The key output of the investment is the proof-of-concept demonstration of the Automated Farm Provenance System. An integrated suite of novel technologies that

  • provides data provenance by storing data across multiple gateways employing a private Ethereum IoT Edge blockchain and replicating to the cloud to ensure data is immutable
  • provides a data trust engine that calculates reputation and trust on the data obtained from the device by cross validating with data from multi modal sources of data and verifiable data from the private on-farm blockchain
  • automates compliance by employing logic and rules to automatically determine compliance against welfare standards – based on data collected from the smart ear tags, cloud sensor data stream.

In addition, the team produced:

  • a prototype of a novel ‘Massive Multi Agent Simulator’ for the running of scenarios to test and integrate components of the system
  • cybersecurity and auditing mechanisms
  • “Vision-based annotation” technology that identifies and classifies cattle behaviours
  • high-resolution herd dynamics and fine grain tracking technology for animal social and welfare metrics

Outcomes

The key legacy of the SIEF investment is the delivery of intellectual property, new research knowledge and human capability and skills into the ongoing R&D of future:

  • automated compliance and data trust tools for food supply chains
  • automated animal welfare monitoring systems
  • virtual animal behaviour simulation modelling
  • vision-based cattle behaviour classification

The development and demonstration of the Automated Farm Provenance System as a ‘proof of concept’ has successfully merged a number of advanced digital technologies for data provenance, trust and automation simultaneously. Since the SIEF investment, three strategically funded CSIRO investments will leverage this advancement in underpinning science.

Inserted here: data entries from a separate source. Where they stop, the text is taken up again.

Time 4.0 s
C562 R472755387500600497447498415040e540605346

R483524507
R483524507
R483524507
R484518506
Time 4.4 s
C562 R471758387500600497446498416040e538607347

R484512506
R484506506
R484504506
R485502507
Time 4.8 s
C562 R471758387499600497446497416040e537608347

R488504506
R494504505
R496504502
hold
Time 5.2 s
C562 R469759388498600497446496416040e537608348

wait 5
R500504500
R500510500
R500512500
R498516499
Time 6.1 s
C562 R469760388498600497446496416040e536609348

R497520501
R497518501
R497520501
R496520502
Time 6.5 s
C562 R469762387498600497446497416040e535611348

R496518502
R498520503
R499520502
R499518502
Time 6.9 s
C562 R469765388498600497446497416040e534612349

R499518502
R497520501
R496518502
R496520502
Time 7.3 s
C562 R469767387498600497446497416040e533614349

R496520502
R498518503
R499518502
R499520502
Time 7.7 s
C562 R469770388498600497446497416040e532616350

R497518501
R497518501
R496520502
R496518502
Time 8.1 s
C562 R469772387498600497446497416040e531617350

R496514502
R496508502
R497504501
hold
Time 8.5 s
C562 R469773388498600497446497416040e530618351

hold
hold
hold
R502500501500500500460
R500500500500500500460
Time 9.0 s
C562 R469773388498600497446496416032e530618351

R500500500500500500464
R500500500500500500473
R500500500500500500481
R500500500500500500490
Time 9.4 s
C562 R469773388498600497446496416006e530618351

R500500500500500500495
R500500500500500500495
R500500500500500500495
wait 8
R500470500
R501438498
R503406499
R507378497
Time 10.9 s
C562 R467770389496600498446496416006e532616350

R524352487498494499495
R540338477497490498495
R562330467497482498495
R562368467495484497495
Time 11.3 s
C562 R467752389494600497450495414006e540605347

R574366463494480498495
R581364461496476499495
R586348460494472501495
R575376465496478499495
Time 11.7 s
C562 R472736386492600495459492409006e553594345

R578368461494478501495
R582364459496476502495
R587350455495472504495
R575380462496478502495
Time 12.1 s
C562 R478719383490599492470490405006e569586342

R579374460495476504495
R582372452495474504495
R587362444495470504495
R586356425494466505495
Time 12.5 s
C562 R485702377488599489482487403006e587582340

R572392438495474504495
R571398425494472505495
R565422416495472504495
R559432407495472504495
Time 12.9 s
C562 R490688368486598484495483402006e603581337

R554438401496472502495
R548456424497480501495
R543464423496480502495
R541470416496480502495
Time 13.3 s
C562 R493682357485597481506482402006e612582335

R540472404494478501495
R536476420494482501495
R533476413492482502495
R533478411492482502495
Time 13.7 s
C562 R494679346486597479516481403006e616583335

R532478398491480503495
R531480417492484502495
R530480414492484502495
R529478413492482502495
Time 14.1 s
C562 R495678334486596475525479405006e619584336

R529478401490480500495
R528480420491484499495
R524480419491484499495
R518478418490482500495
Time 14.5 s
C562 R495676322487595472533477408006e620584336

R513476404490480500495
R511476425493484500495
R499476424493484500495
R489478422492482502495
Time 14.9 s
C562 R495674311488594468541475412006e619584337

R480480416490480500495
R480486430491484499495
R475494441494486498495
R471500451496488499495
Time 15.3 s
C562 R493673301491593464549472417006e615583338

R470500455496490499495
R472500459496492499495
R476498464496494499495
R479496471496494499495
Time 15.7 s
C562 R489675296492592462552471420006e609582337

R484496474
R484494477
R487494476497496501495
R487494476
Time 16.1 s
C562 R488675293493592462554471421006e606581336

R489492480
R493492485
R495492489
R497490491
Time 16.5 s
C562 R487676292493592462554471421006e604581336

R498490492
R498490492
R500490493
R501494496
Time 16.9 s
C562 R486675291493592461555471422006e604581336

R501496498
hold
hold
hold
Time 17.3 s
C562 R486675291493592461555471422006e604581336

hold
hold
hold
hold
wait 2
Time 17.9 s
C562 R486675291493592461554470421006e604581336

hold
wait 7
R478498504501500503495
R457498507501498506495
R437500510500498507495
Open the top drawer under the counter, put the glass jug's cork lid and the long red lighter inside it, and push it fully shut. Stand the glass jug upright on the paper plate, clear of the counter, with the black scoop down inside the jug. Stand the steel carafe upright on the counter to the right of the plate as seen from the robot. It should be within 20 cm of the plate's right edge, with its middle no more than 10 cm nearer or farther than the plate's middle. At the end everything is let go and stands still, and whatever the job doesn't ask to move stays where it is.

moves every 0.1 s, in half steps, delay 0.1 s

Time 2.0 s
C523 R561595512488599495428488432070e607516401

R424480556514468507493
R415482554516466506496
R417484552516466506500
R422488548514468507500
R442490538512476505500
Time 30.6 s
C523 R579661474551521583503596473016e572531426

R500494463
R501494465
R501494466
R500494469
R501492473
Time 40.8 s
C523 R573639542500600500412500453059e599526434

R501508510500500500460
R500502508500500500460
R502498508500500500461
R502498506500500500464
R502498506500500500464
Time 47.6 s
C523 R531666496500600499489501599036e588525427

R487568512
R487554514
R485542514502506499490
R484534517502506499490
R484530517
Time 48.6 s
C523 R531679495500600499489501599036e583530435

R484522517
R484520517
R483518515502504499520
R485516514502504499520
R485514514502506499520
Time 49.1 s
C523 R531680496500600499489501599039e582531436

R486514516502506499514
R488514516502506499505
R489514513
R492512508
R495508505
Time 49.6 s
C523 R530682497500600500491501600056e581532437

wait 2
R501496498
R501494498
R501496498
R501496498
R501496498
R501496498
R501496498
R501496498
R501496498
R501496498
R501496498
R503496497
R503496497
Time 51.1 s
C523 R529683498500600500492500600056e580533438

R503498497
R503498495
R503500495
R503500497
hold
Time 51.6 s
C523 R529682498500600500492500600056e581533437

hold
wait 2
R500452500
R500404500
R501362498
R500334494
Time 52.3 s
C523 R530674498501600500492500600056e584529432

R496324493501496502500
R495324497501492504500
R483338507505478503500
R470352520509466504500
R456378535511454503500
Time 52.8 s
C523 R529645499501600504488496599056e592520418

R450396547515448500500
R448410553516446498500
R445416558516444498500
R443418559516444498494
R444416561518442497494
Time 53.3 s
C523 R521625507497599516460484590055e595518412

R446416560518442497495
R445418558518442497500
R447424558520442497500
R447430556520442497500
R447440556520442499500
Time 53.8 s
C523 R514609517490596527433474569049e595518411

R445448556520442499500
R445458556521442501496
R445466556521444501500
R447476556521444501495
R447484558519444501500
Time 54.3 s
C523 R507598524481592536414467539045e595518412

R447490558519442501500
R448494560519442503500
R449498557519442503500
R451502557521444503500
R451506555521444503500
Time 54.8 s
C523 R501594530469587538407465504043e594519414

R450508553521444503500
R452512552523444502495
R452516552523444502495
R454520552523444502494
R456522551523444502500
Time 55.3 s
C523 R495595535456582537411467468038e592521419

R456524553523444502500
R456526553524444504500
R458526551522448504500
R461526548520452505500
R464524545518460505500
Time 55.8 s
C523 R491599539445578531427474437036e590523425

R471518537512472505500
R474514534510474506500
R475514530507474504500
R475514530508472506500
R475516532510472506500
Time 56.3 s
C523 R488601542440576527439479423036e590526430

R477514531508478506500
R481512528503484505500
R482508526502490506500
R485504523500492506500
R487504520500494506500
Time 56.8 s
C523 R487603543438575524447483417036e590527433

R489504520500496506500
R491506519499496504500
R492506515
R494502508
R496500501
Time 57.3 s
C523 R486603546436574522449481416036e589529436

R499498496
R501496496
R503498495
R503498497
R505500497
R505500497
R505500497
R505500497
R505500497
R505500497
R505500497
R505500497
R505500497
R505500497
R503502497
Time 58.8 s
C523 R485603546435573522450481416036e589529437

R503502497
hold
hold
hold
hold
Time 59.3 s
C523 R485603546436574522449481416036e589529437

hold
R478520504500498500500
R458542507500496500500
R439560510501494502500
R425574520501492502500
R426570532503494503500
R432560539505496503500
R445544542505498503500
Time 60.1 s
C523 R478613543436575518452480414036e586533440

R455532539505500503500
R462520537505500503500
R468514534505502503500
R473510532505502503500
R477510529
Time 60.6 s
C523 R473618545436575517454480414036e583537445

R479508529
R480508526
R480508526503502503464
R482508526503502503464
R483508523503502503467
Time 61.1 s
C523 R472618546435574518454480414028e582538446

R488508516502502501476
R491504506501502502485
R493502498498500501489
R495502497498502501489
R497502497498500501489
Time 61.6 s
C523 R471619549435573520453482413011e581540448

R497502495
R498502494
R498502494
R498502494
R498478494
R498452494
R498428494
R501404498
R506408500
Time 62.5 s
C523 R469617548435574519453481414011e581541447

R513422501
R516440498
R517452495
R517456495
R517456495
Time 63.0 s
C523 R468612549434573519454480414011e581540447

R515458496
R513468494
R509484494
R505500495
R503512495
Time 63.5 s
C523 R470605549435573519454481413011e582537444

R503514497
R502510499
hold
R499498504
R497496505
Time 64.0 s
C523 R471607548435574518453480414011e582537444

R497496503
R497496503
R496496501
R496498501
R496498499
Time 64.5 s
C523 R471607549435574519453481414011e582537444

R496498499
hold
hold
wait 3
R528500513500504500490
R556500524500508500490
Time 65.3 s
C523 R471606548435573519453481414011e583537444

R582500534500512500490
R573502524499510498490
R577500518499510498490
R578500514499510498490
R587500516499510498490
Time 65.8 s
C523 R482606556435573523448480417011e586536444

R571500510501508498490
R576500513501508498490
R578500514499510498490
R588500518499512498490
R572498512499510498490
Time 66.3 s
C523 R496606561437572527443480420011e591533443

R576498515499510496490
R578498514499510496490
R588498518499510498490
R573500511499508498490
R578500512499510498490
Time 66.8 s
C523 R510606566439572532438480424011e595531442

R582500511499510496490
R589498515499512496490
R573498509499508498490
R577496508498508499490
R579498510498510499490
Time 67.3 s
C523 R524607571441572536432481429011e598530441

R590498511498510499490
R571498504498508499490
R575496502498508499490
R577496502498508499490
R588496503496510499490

The engagement and demonstration to industry in December 2020 has also opened up new potential research collaborations and engagements between CSIRO and industry for the application of further digital solutions in animal monitoring and automated audit and compliance.

Impacts

Pending future success and translation of the follow-on R&D projects, the SIEF investment is likely to contribute broadly to a number of triple bottom line impacts. Impact is likely to eventuate first in the Australian red meat industry supply chain as the focus test case for follow-on projects and later in the horticultural industries and other food supply chains.

Possible economic impacts
  • Reduced regulatory burden throughout the Australian food supply chain
  • Maintenance of Australian export price premiums and market access
  • Industry license to operate and sustainability maintained
  • Animal welfare accurately monitored and accountable
  • Improved animal welfare due to possible reduced need for live animal experiments
Possible social impacts
  • Facilitation of trust in food systems and supply chains
  • Productive human capital developed in new smart supply chain systems

SIEF’s Role

The SIEF funding enabled:

  • Bringing together of multidisciplinary researchers and technologies at various stages of development. This allowed the further development and federation of these technologies into a novel system.
  • The research team to engage with industry and virtually demonstrate this proof of concept. This has opened up new potential research collaboration opportunities between CSIRO and industry.
  • Production of new intellectual property and underpinning human capability and skills that will be leveraged through new CSIRO strategically funded projects for future supply chain integrity digital solutions.
  • Researchers to better identify the value proposition of their technologies, re-evaluate who the end-users are likely to be in the near term and pivot the research objectives and approach accordingly for maximum prospective impact.

Future Work

The funding and support from collaborators has been valuable in completing the proof-of-concept stage and developing a prototype system. The ultimate success of this work is heavily dependent upon research progress beyond this stage for successful translation and commercialisation of this work into food supply chains.